So, Pennoyer = Lochner? Discuss.
Monday, April 29, 2013
First Amendment on campus
Here are a couple of stories about the First Amendment on campus. Not trying to draw broad conclusions here, merely offering anecdotes.
The first occurred right here at FIU. The Beacon, the campus newspaper, reports on a class called "LGBT and Beyond: Non-Normative Sexualities in Global Perspective," whose assignments included marching in the Miami Beach Gay Pride Parade (the university entered a float). The article did not indicate whether any students objected to that assignment or how it was handled; one student is interviewed who opposes marriage equality, but it is not clear if he is in the class or has anything to do with the class.

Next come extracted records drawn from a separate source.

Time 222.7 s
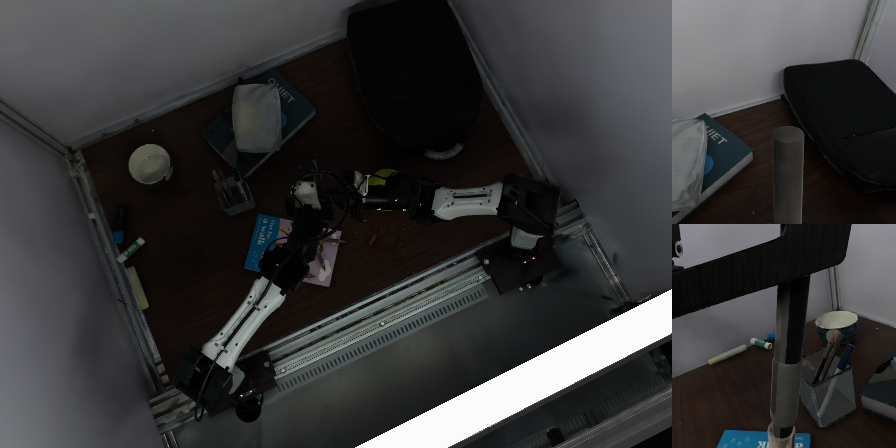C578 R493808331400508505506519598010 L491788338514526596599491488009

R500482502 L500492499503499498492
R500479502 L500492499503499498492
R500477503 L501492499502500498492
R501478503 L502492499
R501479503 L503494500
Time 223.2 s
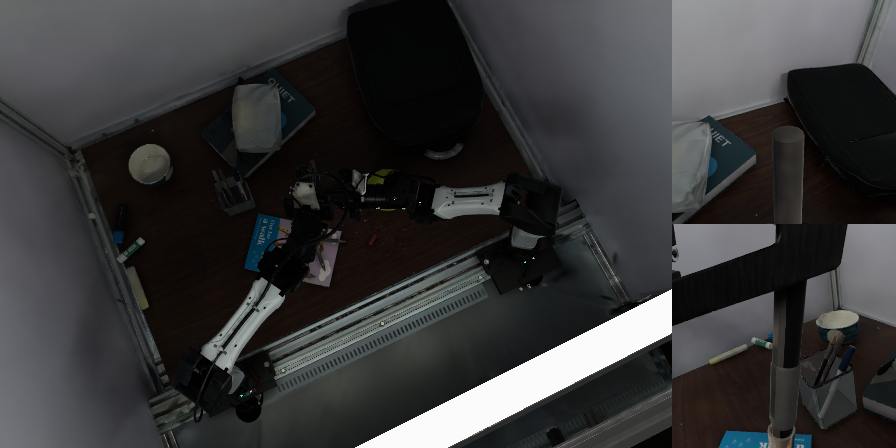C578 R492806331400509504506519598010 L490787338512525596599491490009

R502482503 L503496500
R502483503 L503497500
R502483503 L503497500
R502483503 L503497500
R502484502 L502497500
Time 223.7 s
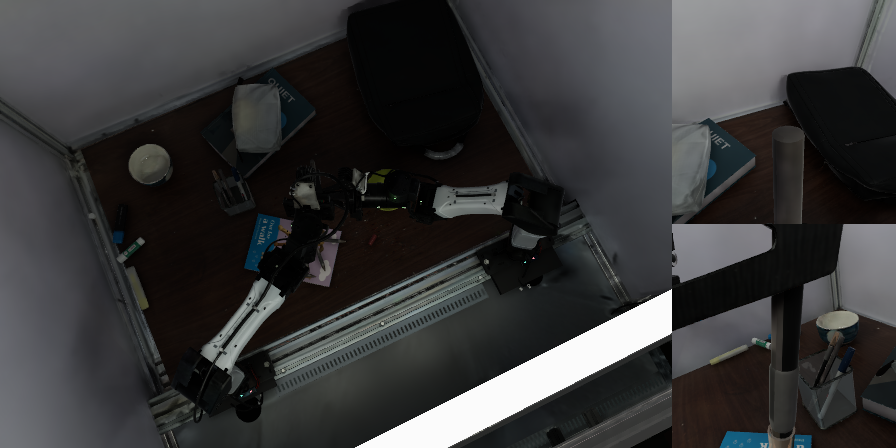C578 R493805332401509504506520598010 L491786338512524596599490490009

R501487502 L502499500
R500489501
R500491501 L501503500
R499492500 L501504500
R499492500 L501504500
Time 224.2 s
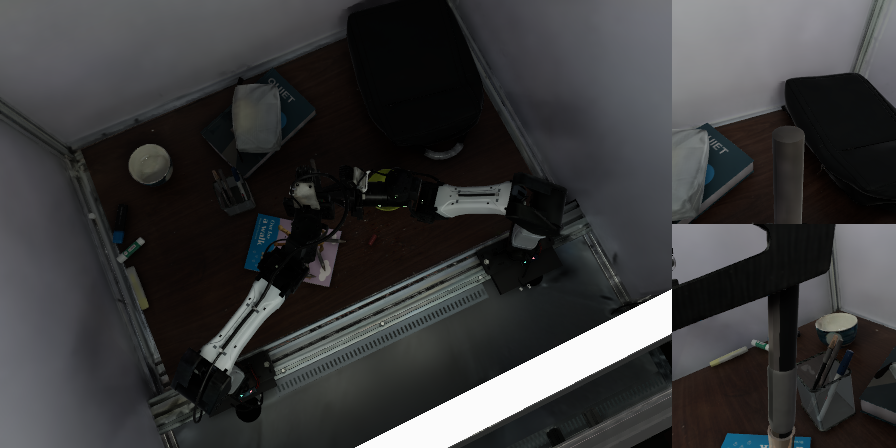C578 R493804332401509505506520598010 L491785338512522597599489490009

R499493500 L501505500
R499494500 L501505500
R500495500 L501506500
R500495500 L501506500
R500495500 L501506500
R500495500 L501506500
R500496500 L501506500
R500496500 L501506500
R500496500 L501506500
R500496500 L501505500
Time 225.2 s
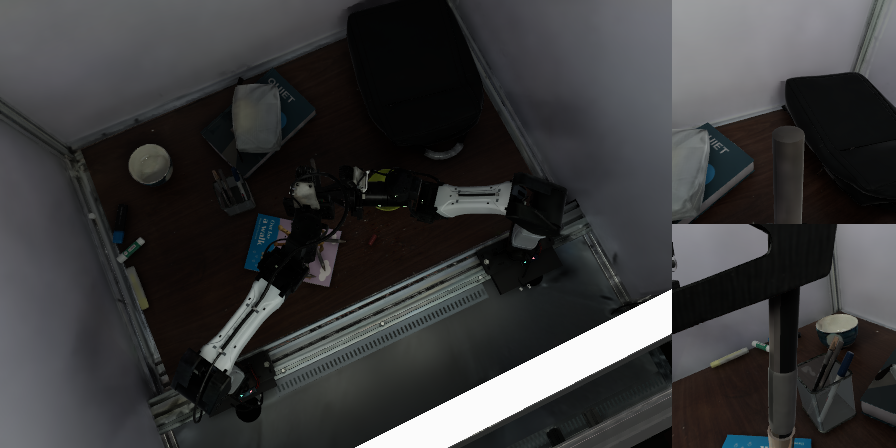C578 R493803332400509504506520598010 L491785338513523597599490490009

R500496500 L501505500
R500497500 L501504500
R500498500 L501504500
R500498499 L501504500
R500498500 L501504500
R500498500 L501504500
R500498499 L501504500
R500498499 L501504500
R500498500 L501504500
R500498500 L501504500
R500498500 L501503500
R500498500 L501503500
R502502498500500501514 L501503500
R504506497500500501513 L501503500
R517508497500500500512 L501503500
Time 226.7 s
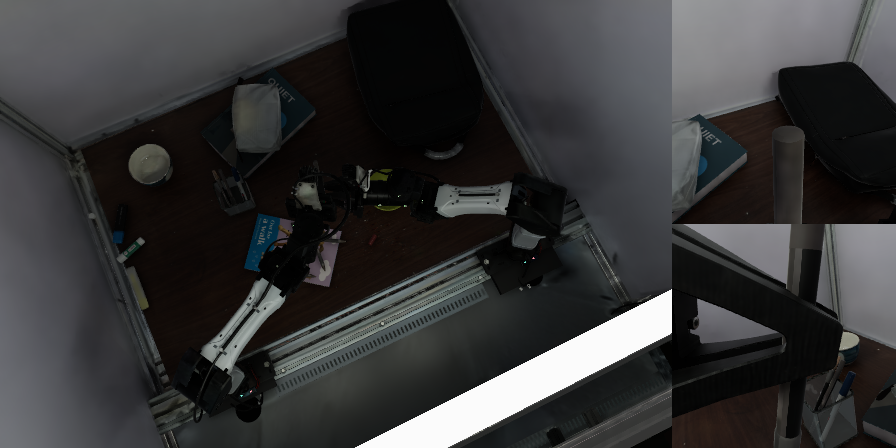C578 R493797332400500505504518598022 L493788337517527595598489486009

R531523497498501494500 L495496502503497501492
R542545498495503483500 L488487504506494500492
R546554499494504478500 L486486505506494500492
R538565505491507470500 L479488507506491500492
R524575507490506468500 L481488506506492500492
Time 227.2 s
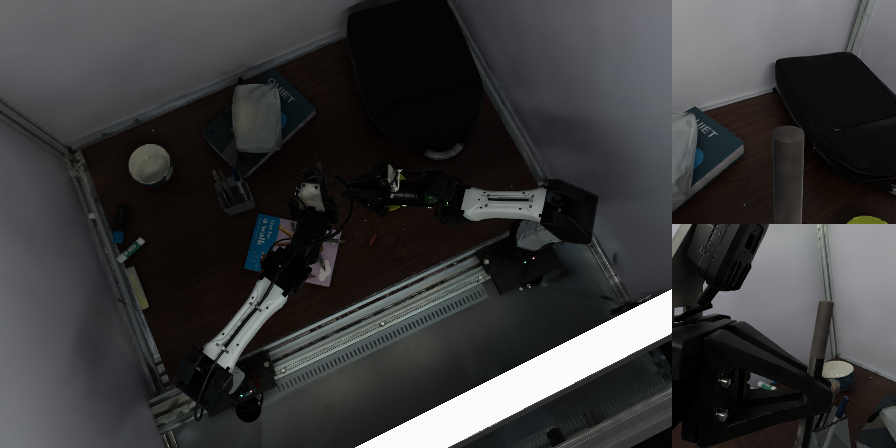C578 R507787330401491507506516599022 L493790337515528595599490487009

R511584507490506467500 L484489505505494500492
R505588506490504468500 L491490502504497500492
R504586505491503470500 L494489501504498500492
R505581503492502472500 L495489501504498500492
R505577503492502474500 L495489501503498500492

Nevertheless, this sort of assignment raises some dicey issues, were anyone to object. While school curricula need not offer accommodations to students who object to particular assignments on religious grounds, is there a line when those assignments leave the bounds of the classroom and the course and venture into discussions, debates, and activities in the public at large? Alternatively, is there a difference between having to write a paper taking an objectionable position and having to participate physically in an activity that expresses that same position? And how should we handle internships and externships, which straddle the line between the classroom and the broader world and broader public discussion.
My wife teaches social work and encounters (either personally or in stories in the profession) these issues frequently. Social work imposes a code of ethics (to which social work students are expected to abide) requiring them to be educated about and understand "social diversity and oppression" with respect to every group or basis imaginable, which often is interpreted to mean students cannot opt-out of treating or working with objectionable groups or using methods with which they disagree. Most social work programs required courses in "diversity." And internships are a required, central part of social work education, so the issues potentially arise in and out of the classroom. So, for example, one public university settled a case with a student who was disciplined for failing to sign a letter in support of same-sex marriage that was going to be sent out publicly; the religious advocacy group that represented the student urged this class v. broader public line.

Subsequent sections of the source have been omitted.